Yes, SEMR might put on an annual conference for existing customers for example, and that seems more like an expense because it is tied to revenue from existing customers in the same period – the company is spending to maintain customers and the revenue they throw off. Yes, that amount is properly characterized as an expense and should stay on the income statement. So S&M seems to be a combination of investment and expense in a ratio that is different from company to company.
In the table below I show the percentages I used for separating R&D, S&M, and G&A between intangible investment and expense. You can see that for S&M I kept 20% of the expense as income statement expense to account for ongoing customer maintenance expenditures and capitalized the other 80%.
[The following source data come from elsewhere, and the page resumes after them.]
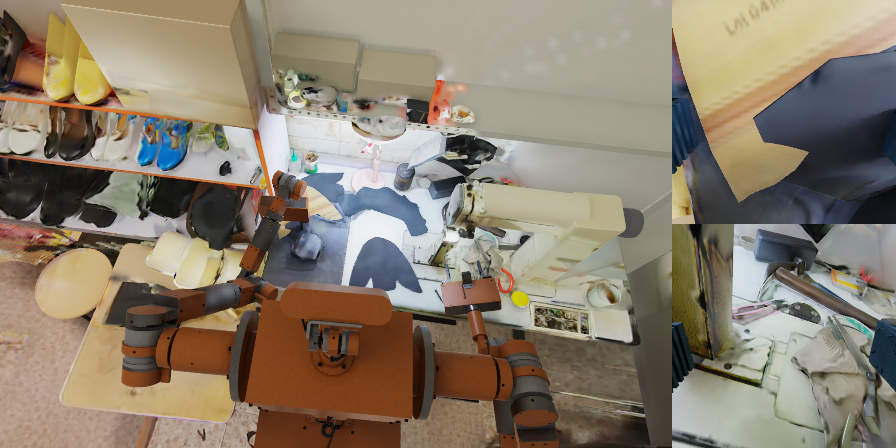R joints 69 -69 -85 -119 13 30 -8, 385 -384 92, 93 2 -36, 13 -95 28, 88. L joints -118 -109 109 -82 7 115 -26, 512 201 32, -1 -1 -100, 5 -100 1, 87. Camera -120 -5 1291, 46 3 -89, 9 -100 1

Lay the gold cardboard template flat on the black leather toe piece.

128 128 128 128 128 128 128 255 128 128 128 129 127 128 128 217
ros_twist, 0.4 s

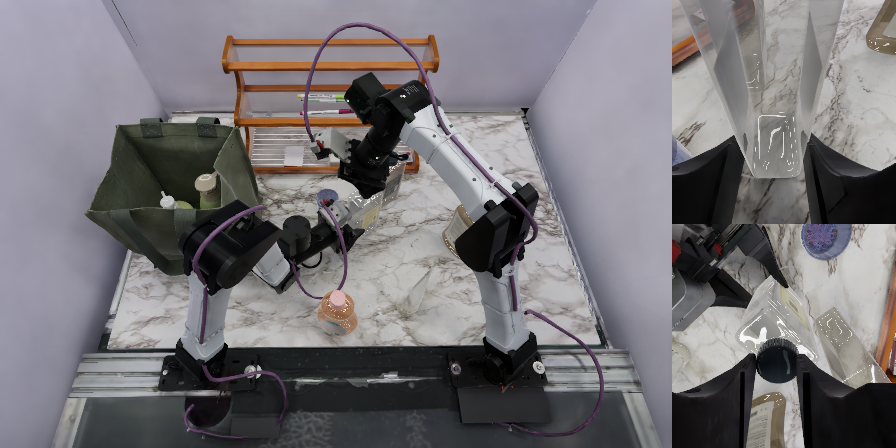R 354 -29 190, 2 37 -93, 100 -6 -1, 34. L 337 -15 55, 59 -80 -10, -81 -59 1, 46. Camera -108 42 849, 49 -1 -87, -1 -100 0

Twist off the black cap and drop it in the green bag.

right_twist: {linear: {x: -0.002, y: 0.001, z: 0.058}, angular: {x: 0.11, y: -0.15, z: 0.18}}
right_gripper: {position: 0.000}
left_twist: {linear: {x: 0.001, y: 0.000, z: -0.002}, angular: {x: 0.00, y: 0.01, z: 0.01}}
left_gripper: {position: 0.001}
Expense Category | % Capitalized (i.e., moved to B/S) | % Expense (i.e., stays on I/S) |
---|---|---|
Sales & Marketing | 80 | 20 |
General & Admin | 20 | 80 |
Research & Development | 80 | 20 |
In a future post I will get into the specific thinking behind the percentages I used for each item (note 100% of R&D was capitalized in the PharmaCo example) but for now, let’s just focus on the mechanical implications of these assumptions. Below is a look at what happens to these line items in the income statement post-adjustment. Note that this adjusted income statement also includes amortization of the capitalized intangibles as an expense – I will get into that later:
You can see the massive changes in the main 3 expense items in the adjusted version – for example, S&M in 2022 went from $127mm to $25mm. Even though we are now carrying an amortization expense, the reduction in the other expense items swamps this incremental expense, leading to positive PBT for the company. We also see 2022 proforma earnings of 38 cents. Putting aside everything we are discussing related to intangibles, one takeaway from this exercise is that these adjustments – if one deems them to be more reflective of economic reality – mean that now screens at a fairly reasonable earnings multiple given that the company has been growing revenue at 35-50% per year: the stock has traded lately in the range of $7 – $9, with 2022 earnings of 38 cents.
In the next post, I will get into calculating amortization for the capitalized expenses – we need to do this to get the amortization number for the income statement, but also the amortized value of these investments for the adjusted balance sheet, which will drive the new version or ROIC for this company. Of course, these numbers are just driven by assumptions, which are anyone’s subjective opinions and wrong or right, depending on one’s point of view. But at the very least, these assumptions introduce another perspective on the quality (or lack of quality) of the business, which I think makes the overall exercise probably worthwhile.